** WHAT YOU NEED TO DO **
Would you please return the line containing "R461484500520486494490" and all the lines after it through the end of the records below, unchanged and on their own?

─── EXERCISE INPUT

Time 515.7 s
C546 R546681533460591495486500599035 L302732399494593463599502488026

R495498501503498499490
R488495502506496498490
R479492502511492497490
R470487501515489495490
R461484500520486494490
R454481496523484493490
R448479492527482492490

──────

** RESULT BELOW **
R461484500520486494490
R454481496523484493490
R448479492527482492490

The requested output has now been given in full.